— Игру разрешено предложить, бугор? — спросил, ковыряя в зубах, Вазелин.
— Но без карт, пожалуйста! — попросил Убей-Папу. — Меня предупредили…
— Ты чо буровишь? Какие карты?! — возмутился Вазелин. — Самая народная, доступная каждому игра. Из зала приглашаются на сцену две команды по пять человек. Одной команде даешь спичечный коробок и другой — ту же тару. Командуешь — начали! Кто вперед полный вшей наберет, тот и победит. Мы на Линьковом в двадцать минут управлялись. Смех, веселье!
— Вши не пойдут. Руководство против вшей.
— Врешь, блоха конопатая!
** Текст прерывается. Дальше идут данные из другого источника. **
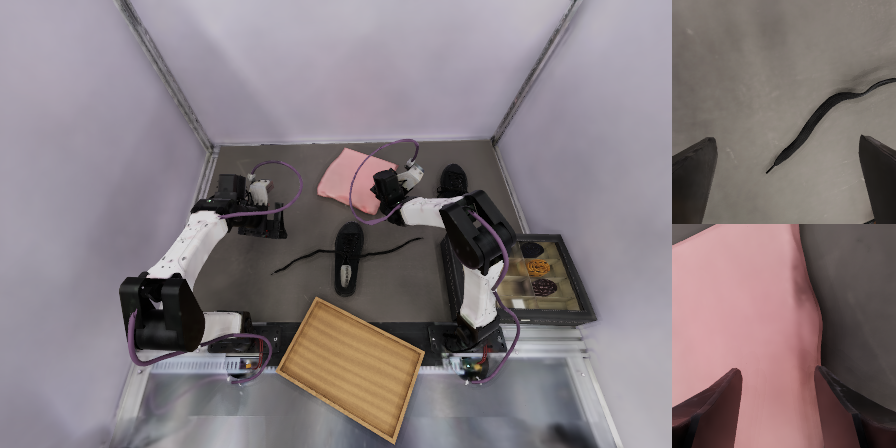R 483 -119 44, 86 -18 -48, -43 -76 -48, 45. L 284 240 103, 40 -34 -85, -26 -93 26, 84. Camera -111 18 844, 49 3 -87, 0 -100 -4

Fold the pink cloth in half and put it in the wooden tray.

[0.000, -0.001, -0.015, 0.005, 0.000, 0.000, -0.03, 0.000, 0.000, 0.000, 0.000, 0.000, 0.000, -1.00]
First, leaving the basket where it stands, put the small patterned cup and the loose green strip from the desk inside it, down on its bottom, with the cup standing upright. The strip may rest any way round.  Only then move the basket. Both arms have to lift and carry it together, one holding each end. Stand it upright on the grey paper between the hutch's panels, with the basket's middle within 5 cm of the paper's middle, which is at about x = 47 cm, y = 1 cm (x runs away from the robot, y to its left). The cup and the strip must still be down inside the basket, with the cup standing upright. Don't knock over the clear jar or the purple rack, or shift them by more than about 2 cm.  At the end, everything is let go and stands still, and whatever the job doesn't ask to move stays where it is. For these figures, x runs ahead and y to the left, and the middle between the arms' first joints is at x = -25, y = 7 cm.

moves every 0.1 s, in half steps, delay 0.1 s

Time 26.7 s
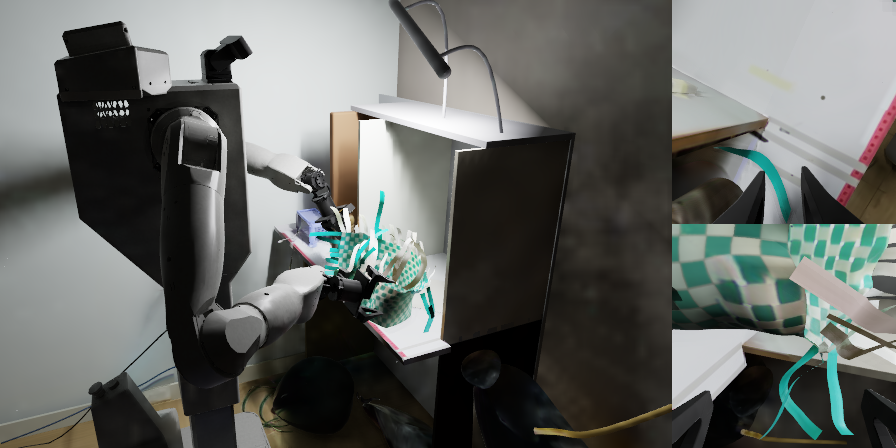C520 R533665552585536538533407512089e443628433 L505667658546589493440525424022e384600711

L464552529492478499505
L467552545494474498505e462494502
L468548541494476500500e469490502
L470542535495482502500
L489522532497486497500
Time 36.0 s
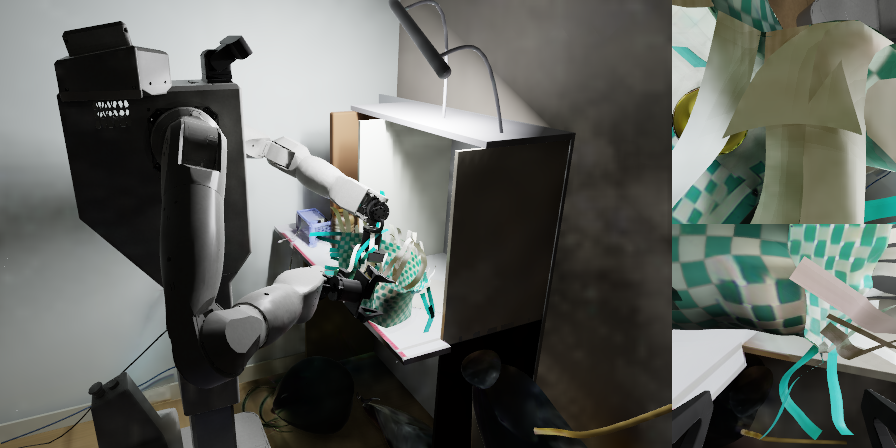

По глазу вижу — врешь? Начальство поддержит: ловкость у людей развивается и коллективизм.
— На Линьковом вша не чета нашей, — зевнул с потягом Ключик, — энергичная, крупнее местной. По хребту бежит — спина прогибается. Местная для такого мероприятия не годится.
— А вот и годится, если тару уменьшить!
— Зажимают вшивые твои таланты, Вазелинчик, — посетовал одноухий проходчик Пашка Палей, — завистники!
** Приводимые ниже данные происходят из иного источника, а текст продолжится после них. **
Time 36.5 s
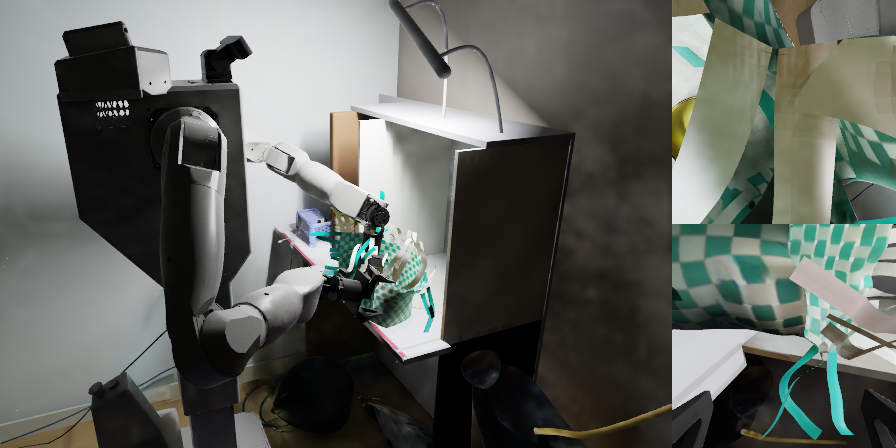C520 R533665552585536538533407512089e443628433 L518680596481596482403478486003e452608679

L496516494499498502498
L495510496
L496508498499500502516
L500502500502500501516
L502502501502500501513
— Кламбоцкий, вы фокус показать хотели! — культработник старается перекричать развеселившихся зэков.
— Потерпи, Сережка, потерпи. Зашью тельник — все увидишь. Тайна черной магии. Исчезновение предметов. Я — единственный хранитель тайны…
— Можно так записать для конферанса?
— Только так, и не иначе! Скромно, без пошлости. Сам в каком жанре подвизаешься?
— В драматическом…
— Не ошибусь — играешь Робин Гуда.
— Нет, что вы!
— А жаль…
Фунт повернулся к Упорову, сказал…
— Воры прислали человека. С поручением…
— Сосульку?
— Угу. Дьяк должен выйти из зоны не позднее тебя. Сходка постановила.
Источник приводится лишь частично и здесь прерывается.